Diagnosa:Sinusitis maksilaris akut
Masalah: Pasien akan tetap sering terpapar oleh bahan alergen karena pasien
bekerja pada usaha rumah makannya yang setiap hari akan terpapar asam pembakaran daging, terppar dari kebiasaan suami dan pengunjung yang merokok, terpapar dari debu di jalan karena lokasi rumah dan usaha rumah makan pasien merupakan jalanan umum yang akan dilalui kendaraan setiap saat.
Pembahasan :Terapi sebaiknya yang diajukan pada pasien: Hidrocortison 2,5% sebagai decongestan Natrium dickflofenac 50 mg sebagai antiinflamasi Gentamicin sebagai antibiotic Paratucin sebagai antiradang KIE menghindari faktor allergen KIE selalu menggunakan masker KIE mencuci hidung dengan air hangat yang di beri sedikit garam
Kesimpulan: Diagnosa diambil karena adanya keluhan rasa hidung dan telinga
rasa penuh, adanya nyeri pada daerah pipi, dan pada pemeriksaan hidung tampak hiperemis pada conca nasalis inferior dan conca nasalis media disertai udem pada conca. Selain itu ditemukan adanya rinore pada bagian dalam hidug. Sedangkan pemeriksaan telinga dengan otoskop tidak tampak kelainan pada kedua telinga.
BAB IV
PEMBAHASAN
Sinusitis pada pasien ini adalah sinusitis maksilaris sesuai dengan gejala
yang dikeluhkan pasien dari hasil anamnesis adalah rasa penuh pada hidung dan
telinga yang disertai dengan rinore, cephalgia, dan nyeri pada gigi geraham atas
dan dari hasil pemeriksaan fisik dimana Pada pemeriksaan hidung tampak
hiperemis pada conca nasalis inferior dan conca nasalis media disertai udem pada
conca. Selain itu ditemukan adanya rinore pada bagian dalam hidug. Sedangkan
pemeriksaan telinga dengan otoskop tidak tampak kelainan pada kedua telinga.

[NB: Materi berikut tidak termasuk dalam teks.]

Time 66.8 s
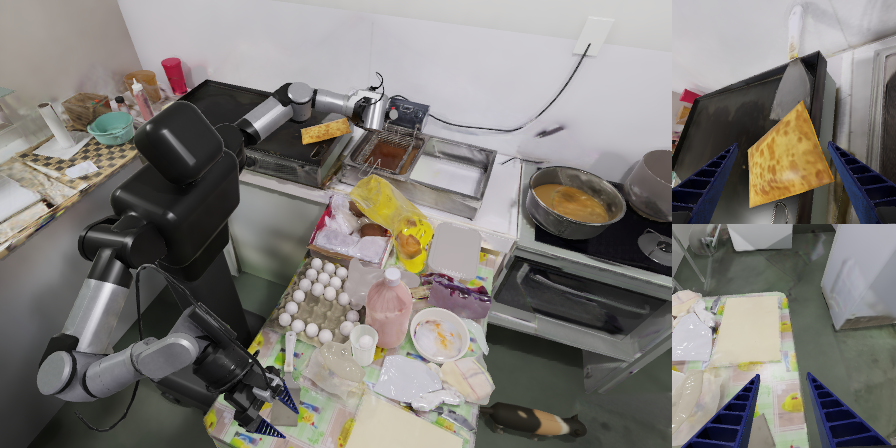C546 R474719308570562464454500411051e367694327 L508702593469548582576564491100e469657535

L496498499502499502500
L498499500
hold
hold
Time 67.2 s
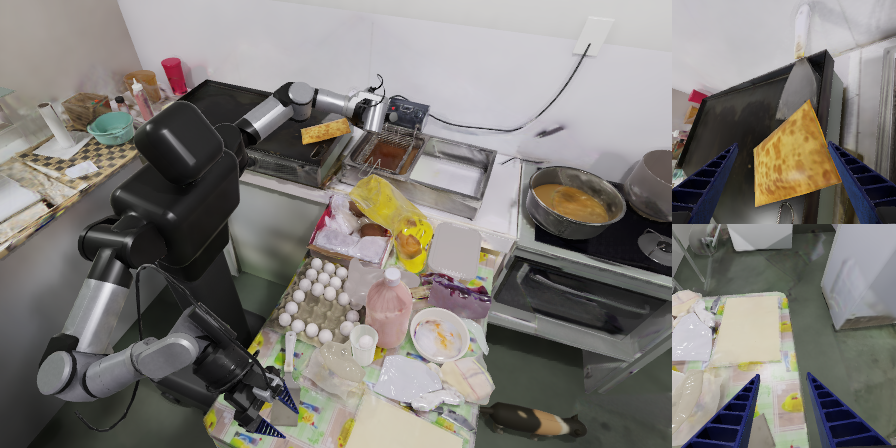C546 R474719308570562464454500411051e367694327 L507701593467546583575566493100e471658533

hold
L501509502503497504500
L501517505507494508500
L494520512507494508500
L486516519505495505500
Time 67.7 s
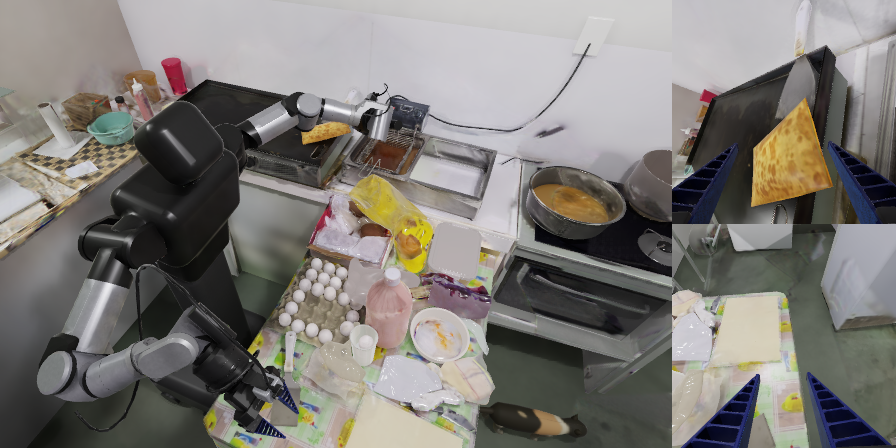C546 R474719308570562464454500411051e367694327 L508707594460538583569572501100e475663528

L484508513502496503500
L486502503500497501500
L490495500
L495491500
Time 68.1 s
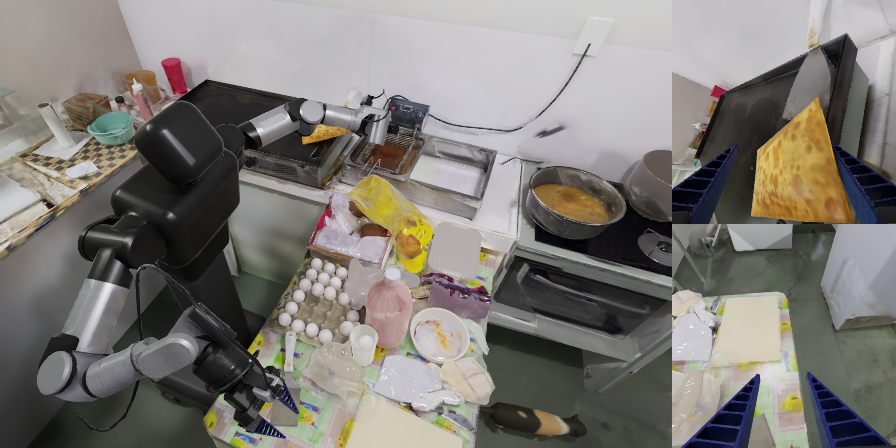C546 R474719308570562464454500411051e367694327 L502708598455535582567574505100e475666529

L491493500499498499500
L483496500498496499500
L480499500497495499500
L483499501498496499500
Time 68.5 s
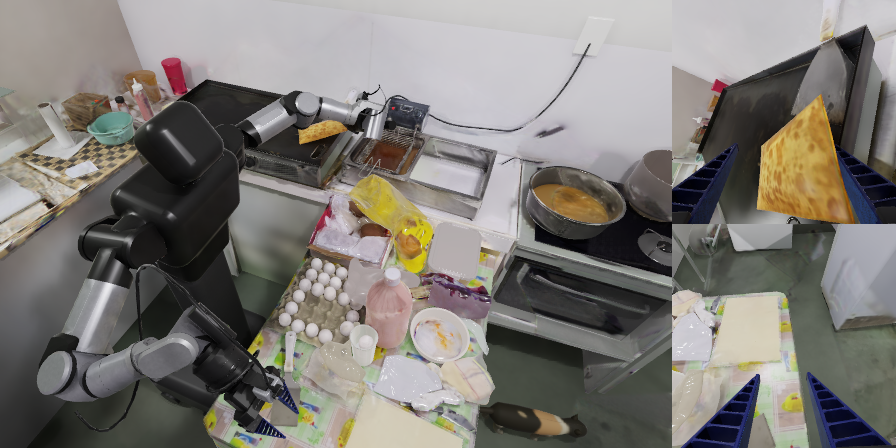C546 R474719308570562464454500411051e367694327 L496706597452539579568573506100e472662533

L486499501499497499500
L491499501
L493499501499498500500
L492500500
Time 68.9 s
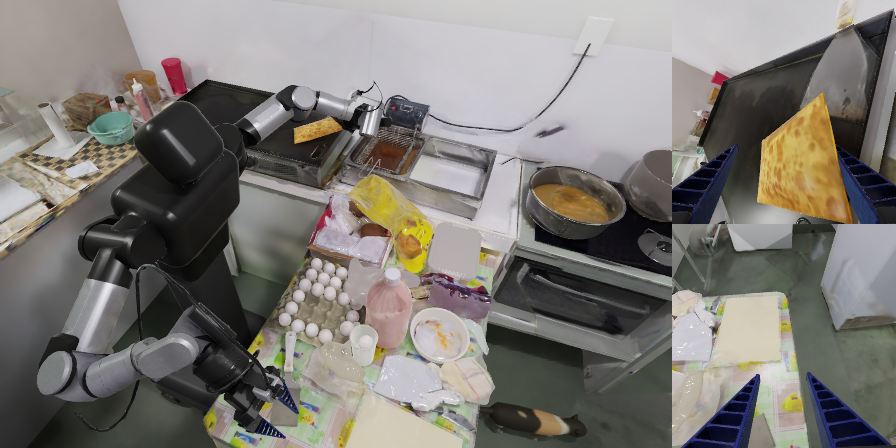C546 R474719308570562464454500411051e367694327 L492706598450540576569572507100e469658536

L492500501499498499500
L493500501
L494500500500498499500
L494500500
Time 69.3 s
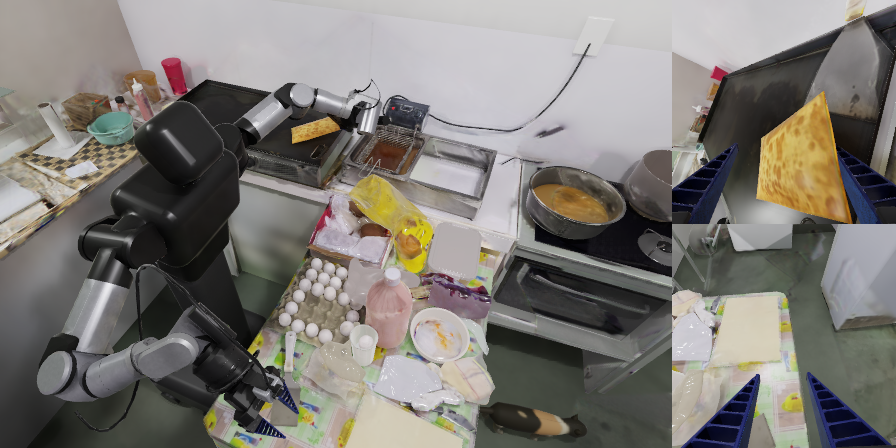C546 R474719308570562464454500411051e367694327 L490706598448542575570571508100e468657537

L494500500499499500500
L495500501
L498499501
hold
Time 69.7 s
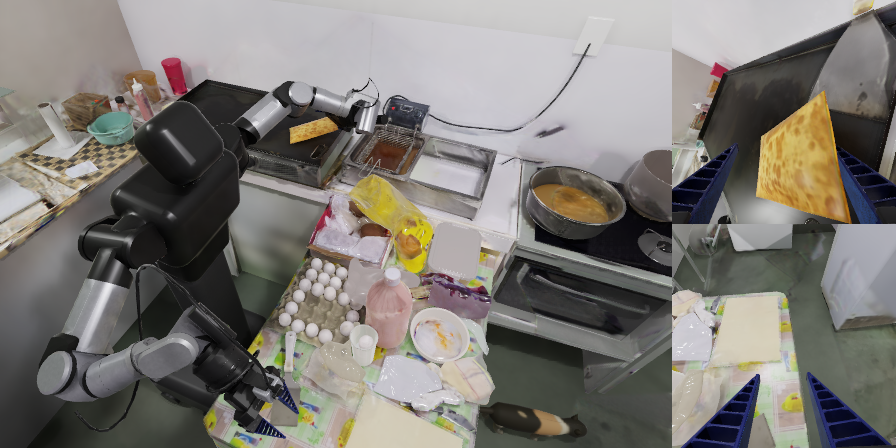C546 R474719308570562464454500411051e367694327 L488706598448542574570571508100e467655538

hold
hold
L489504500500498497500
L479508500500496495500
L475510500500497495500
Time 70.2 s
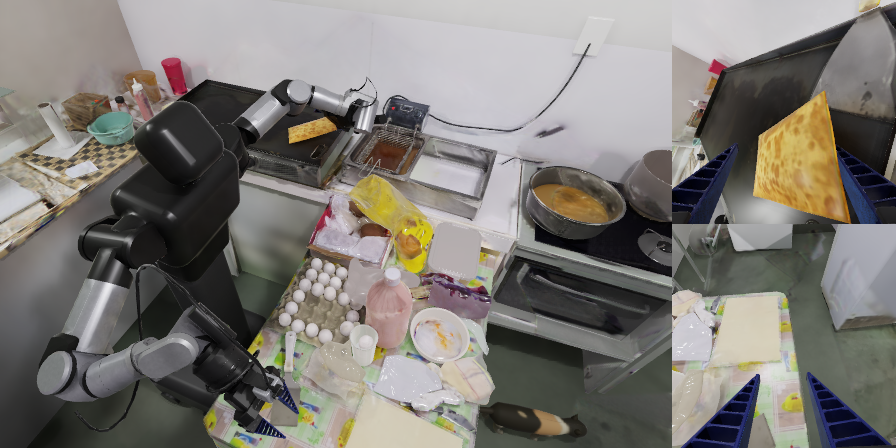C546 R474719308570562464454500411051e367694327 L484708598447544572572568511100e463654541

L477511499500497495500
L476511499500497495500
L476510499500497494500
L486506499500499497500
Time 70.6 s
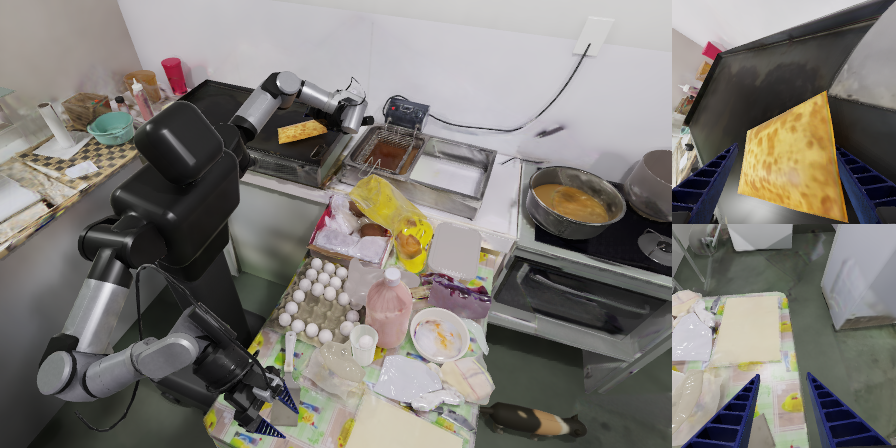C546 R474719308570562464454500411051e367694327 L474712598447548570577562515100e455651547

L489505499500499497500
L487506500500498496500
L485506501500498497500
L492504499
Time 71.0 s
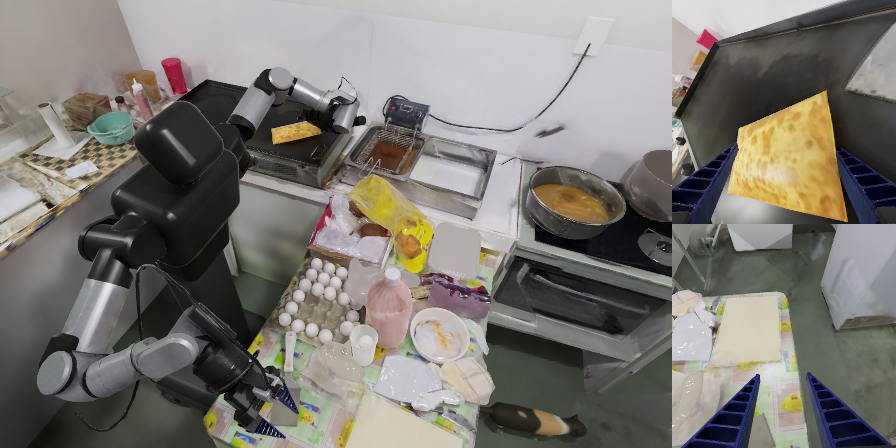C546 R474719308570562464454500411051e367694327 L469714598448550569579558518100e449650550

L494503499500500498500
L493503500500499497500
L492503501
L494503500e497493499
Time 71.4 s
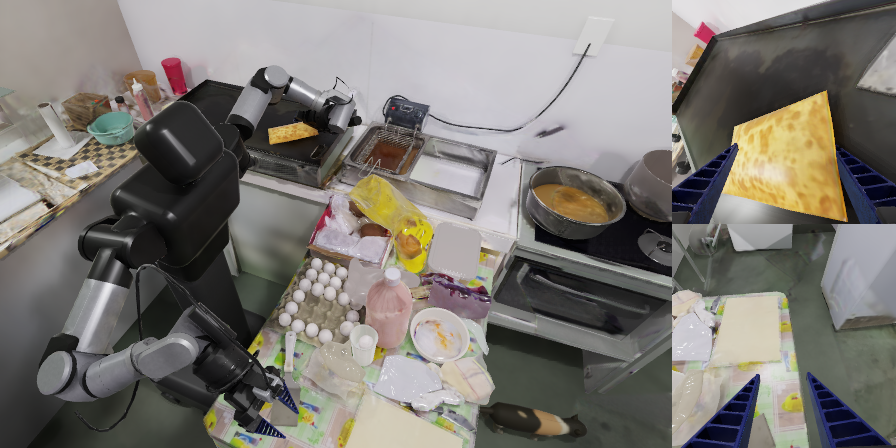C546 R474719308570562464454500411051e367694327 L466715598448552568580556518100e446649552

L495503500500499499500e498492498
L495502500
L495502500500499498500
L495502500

Selain anamnesis dan pemeriksaan fisik terdapat pemeriksaan penunjang yang
dapat dilakukan yaitu rontgen, sinuskopi dan pemeriksaan mikrobiologi untuk
menentukan antibiotik yang resisten tetapi ketiga pemeriksaan ini tidak dilakukan
karena gejala yang dikeluhkan dan pemeriksaan fisik sudah sangat jelas.
Jika dimasukkan dalam klasifikasi lamanya perlangsungan penyakit, maka
pasien didiagnosis dalam sinusitis maksilaris akut karena pasien mengeluh bahwa
gejala penyakit muncul sejak 1 minggu yang lalu sehingga sesuai dengan teori.
Berdasarkan eiologi dan faktor predisposisi terjadinya penyakit sinusitis
pada pasien diccurigai akibat dari rhinit alergi. Dimana menurut hasil anamnesis
mengenai bahan-bahan iritan dan allergen didapatkan bahwa untuk bahan-bahan
iritan pasien sering terpapar oleh asap kendaraan, rokok dari suami dan
pengunjung rumah makan, asap pembakaran daging pada rumah makan,
menggunakan selimut dari bahan wool dan menggunakan bantal boneka berbahan
wool, sering menggunakan pewangi pakaian, dan tempat tinggal pasien
bersebelahan dengan bengkel pengecatan mobil dan motor. Sedangkan untuk
bahan allergen, pasien sering terpapar dengan debu rumah dan rumah makan,
debu jalan karena lokasi tempat tinggal dan tempat kerja pasien berada di pinggir
jalan besar serta debu bulu kucing.
Pengobatan yang diberikan pada pasien yaitu Hydrocorison cream 2,5%
(dioleskan didalam hidung setelah mandi pagi dan saat tidur malam), Clinimik
3x1, Natrium Diclofenac 3x50 mg, Paratusin 3x1, Gentamycin 1x1 (malam).
Pengobatan ini sudah sesuai dengan prinsip pengobatan sesuai teori peyakit
sinusitis maksilaris akut dimana diberikan antibiotic, antiinflmasi, analgetic dan
dencongestan. Selain itu diberikan KIE agar menghidari faktor allergen, selalu,
menggunakan masker dan menuci hidung dengan menggunakan air hangat yag
ditabur dengan sedikit garam.
BAB V
PENUTUP
Telah dilaporkan satu kasus sinusitis maksilaris akut, pada seorang
perempuan dengan usia 33 tahun. Diagnosis ditegakkan berdasarkan
anamnesis, dan pemeriksaan fisis. Penatalaksanaan dengan terapi
medikamentosa dan non medikamentosa dalam mengobati sinusitis.